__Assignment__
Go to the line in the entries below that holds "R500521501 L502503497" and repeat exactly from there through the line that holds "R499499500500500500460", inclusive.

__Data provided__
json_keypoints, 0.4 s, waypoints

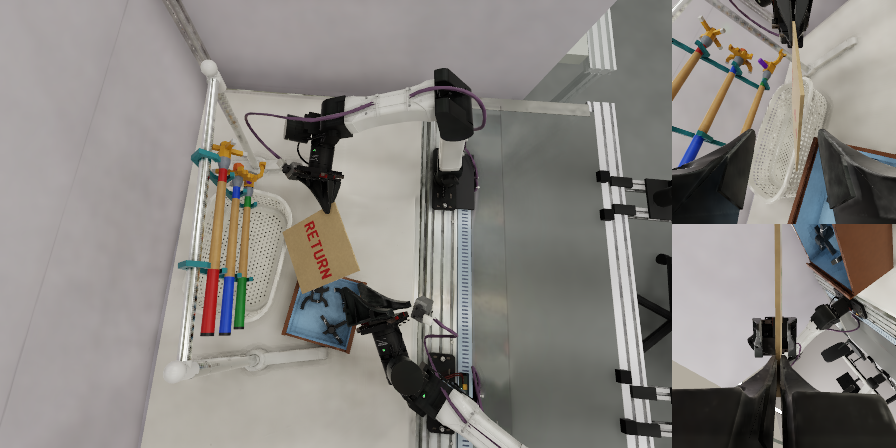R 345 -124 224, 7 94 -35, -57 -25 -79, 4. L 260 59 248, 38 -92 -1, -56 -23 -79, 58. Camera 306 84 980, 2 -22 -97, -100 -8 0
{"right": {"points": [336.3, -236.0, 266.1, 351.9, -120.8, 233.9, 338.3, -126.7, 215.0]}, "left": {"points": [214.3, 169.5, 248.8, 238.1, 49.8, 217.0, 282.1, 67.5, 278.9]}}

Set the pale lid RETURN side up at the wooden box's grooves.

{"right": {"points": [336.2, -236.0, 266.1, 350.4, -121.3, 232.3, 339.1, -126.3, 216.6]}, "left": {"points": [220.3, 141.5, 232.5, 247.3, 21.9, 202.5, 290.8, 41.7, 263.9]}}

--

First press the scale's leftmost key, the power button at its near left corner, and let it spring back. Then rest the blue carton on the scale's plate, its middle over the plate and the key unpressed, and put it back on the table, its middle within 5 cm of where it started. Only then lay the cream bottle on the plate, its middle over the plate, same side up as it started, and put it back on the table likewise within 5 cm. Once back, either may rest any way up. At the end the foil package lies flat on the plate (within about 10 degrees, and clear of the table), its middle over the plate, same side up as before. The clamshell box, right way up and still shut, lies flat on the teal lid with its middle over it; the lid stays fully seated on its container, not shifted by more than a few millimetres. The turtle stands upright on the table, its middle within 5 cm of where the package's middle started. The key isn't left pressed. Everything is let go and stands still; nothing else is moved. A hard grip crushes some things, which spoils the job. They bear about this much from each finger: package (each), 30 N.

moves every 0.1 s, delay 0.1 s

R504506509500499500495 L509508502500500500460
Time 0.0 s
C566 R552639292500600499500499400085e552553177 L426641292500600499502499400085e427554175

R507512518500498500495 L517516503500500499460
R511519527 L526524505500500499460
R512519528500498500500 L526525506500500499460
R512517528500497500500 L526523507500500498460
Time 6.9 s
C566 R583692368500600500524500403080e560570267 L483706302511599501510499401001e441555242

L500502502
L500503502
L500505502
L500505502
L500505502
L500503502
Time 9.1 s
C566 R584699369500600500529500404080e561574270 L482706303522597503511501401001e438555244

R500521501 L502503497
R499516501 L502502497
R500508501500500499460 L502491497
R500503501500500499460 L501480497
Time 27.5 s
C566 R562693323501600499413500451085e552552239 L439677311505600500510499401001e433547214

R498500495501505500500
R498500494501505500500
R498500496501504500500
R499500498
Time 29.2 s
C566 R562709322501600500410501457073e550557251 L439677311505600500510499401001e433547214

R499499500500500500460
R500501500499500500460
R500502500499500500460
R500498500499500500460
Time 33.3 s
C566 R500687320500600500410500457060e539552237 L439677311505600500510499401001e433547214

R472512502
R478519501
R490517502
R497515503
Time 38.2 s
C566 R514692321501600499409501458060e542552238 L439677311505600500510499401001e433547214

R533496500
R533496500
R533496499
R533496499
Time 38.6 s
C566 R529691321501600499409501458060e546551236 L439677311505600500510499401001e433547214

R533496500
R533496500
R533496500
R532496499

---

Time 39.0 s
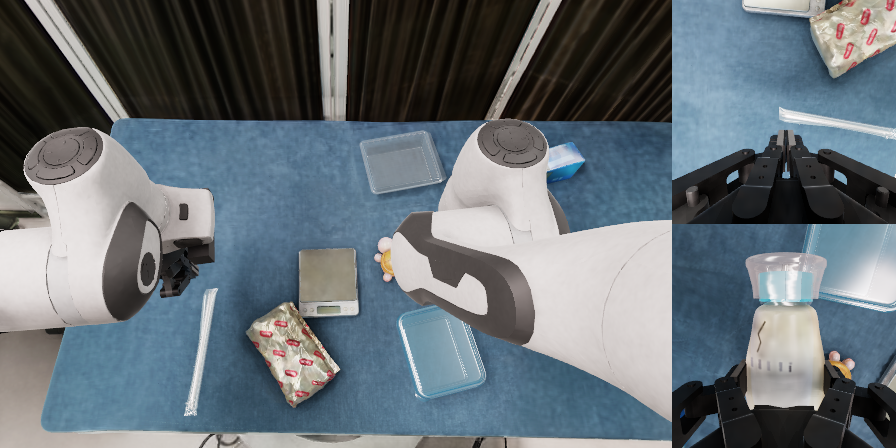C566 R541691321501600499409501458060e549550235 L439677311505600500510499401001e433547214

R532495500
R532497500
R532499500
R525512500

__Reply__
R500521501 L502503497
R499516501 L502502497
R500508501500500499460 L502491497
R500503501500500499460 L501480497
Time 27.5 s
C566 R562693323501600499413500451085e552552239 L439677311505600500510499401001e433547214

R498500495501505500500
R498500494501505500500
R498500496501504500500
R499500498
Time 29.2 s
C566 R562709322501600500410501457073e550557251 L439677311505600500510499401001e433547214

R499499500500500500460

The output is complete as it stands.